= Nankali post and core classification =

Classification in dentistry

The Nankali post and core classification is the most advanced classification that is used in restorative dentistry for grouping different types of post and cores.

==Nankali post and core classification==

Here Nankali post and core classification is illustrated. As it can be observed all systems are divided into main two groups prefabricated (which is made in factories) and those posts that are made in laboratory or in surgeries. In the next step each group is divided into two subgroups according to their counter-sink constructions including their position.

In the other steps either the system is symmetrical or non-symmetrical is another important fact that is pointed out.

In the Nankali post and core classification the outline surfaces, threaded, smooth and serrated are profoundly discussed, in addition to the other mentioned directions.

Because posts can be made from different justified dental materials such as Stainless Steel, Titanium, Titanium Alloy, Gold-Plated brass, Carbon and Ceramic, to avoid complications in understanding this classification the choice of material is not placed.

All posts and cores can also be made as a one part or more parts.

==Advantages==

This classification answers different questions related to the posts and cores which help professionals to clarify the clinical indications more appropriately.

Another important advantage of this classification is that it gives dentists ability to compare the systems in a very clear way, which may help them to plans their treatment faster and properly.

==Disadvantages==

Because it is tried to cover the maximum required information, the size of this classification became large and it required time to analyse it, yet, after understanding the classification it became very useful and simple.

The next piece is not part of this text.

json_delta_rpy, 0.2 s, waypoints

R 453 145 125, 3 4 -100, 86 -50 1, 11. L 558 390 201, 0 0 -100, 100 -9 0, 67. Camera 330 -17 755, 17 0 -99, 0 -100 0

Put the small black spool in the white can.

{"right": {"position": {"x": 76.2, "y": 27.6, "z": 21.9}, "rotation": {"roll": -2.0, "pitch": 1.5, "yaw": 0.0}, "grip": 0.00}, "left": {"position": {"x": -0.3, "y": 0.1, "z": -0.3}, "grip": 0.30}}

==About other classifications==

There are a number of posts with different designs and clinical indications that are used in restorative dentistry and due to this wide range of provided posts and cores, professionals are not any more able to use the general conventional clinical indication which were discussed similarly in many referral books. This is the reason that posts and cores' classification start to play an important role in understanding and verifying the type of these micro-prosthesis.

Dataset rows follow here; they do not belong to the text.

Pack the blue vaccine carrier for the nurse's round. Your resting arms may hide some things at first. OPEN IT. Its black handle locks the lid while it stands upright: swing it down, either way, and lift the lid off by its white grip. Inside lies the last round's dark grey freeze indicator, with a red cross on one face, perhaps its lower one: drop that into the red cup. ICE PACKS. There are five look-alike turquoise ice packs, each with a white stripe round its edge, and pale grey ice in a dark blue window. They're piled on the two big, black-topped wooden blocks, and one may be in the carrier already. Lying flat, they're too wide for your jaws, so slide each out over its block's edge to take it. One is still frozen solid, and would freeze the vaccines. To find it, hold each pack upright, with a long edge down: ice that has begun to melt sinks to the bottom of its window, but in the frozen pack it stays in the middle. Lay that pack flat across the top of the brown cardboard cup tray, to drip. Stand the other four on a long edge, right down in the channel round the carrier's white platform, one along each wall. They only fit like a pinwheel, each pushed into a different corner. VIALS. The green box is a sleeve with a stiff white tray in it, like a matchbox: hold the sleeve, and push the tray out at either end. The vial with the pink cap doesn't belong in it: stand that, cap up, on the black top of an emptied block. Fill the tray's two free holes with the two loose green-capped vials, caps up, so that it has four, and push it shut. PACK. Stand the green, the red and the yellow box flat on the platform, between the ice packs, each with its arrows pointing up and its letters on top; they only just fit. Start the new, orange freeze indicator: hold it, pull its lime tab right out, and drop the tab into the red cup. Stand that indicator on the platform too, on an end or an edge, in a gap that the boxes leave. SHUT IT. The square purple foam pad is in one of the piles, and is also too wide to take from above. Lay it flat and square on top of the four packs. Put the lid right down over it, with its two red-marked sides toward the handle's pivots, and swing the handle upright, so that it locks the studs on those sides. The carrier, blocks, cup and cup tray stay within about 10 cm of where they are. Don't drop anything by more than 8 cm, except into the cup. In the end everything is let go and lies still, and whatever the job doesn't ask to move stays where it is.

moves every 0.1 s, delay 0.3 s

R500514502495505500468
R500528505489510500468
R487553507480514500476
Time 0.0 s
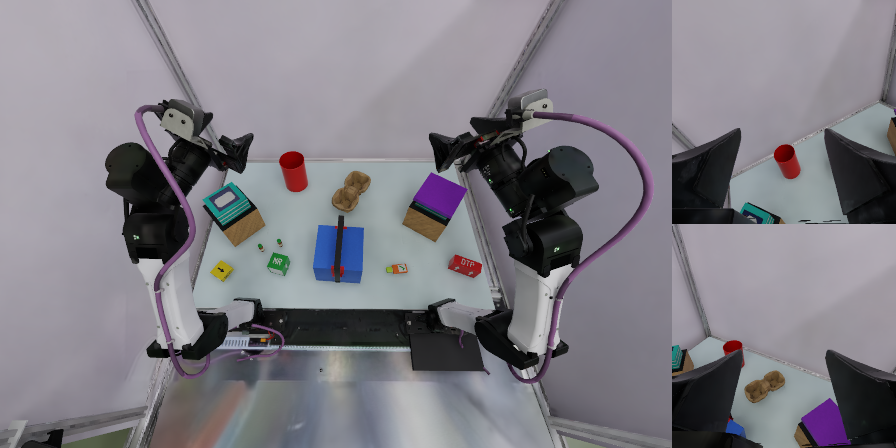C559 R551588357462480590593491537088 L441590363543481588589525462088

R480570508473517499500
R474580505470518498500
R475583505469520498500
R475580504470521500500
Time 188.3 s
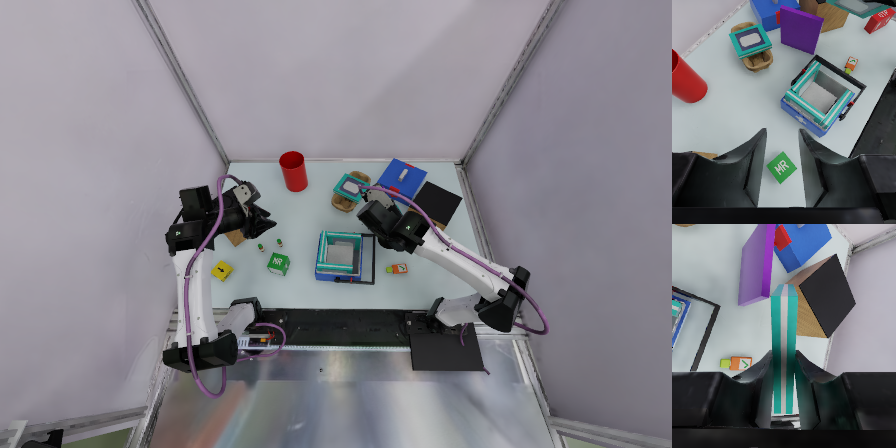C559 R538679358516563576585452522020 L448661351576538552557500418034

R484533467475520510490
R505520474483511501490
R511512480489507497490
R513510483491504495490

The popularity of these classifications in the world is not similar and they are mainly related to the professionals, referral books and publications that is used in particular country. Language is another issue which change the conditions. For instance, in some countries, a number of posts are banded and in some others they are not approved yet or unknown to be used by dentists.

One of the very old types of post and cores classification is according to their authors and still in some ways it is used. Yet, the main issues with this classification are the repetition of the systems and also the minimum required information about the system is required to be able to recognise a particular post. Furthermore, it is very difficult to put all the names in the posts' classification, although by using it we will appreciate the authors. Having in mind that there are many authors, here a partial example of this classification is illustrated.

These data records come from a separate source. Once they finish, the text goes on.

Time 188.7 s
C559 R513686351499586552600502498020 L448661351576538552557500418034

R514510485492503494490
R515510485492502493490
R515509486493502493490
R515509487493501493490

- Classification of post and cores according to their authors:

1-Ahmmedov

2-Davis

3-L.V. Illinoi-Markasian (Л. В. Ильиной – Маркосян)

4-A.I. Kats (А.Я. Кац)

5-Kopeikin (Копейкин)

6-A. Nankali

7-Orton

8-V. N. Parshin

9-Richmond

10-Sharogorodski (Шаргородски)

11-Shiragodski (Ширакой)

12-D.N. Sitrin

13-...

- Classification of post and cores according to their method of production:

1-Pre-fabricated

2-Cast made.

- Classification of post and cores according to their outlines:

1-Parallel

2-Tapered

3-Serrated

Classification of post and cores according to their surface:

1-Simple (straight)

2-Formed (shaped)

==History==

In 1998, Dr. Ali Nankali, as one of the people who were interested in restorative dentistry, started to work on application of posts and cores by analysing and studying the available systems and in 2003 after five years research he modified some of the existing classifications, and as a result he proposed to the scientific board of the Orthopaedic and Implant department of the National Medical University a new classification to explain some misunderstandings.

Using mathematical models and cast models, Dr. Ali Nankali was able to analyse, compare and categorise the structures in different ways which was a part of this study. Thus, the Nankali's post and core classification is based on designs, methods of production, retention/resistance systems and clinical indications.

There was an established interesting outcome, which was explained that many dentists do not use posts in their appropriate way, which means they apply them in the way that they understand by themselves, and this fact causes two main problems, consuming time and failing the post.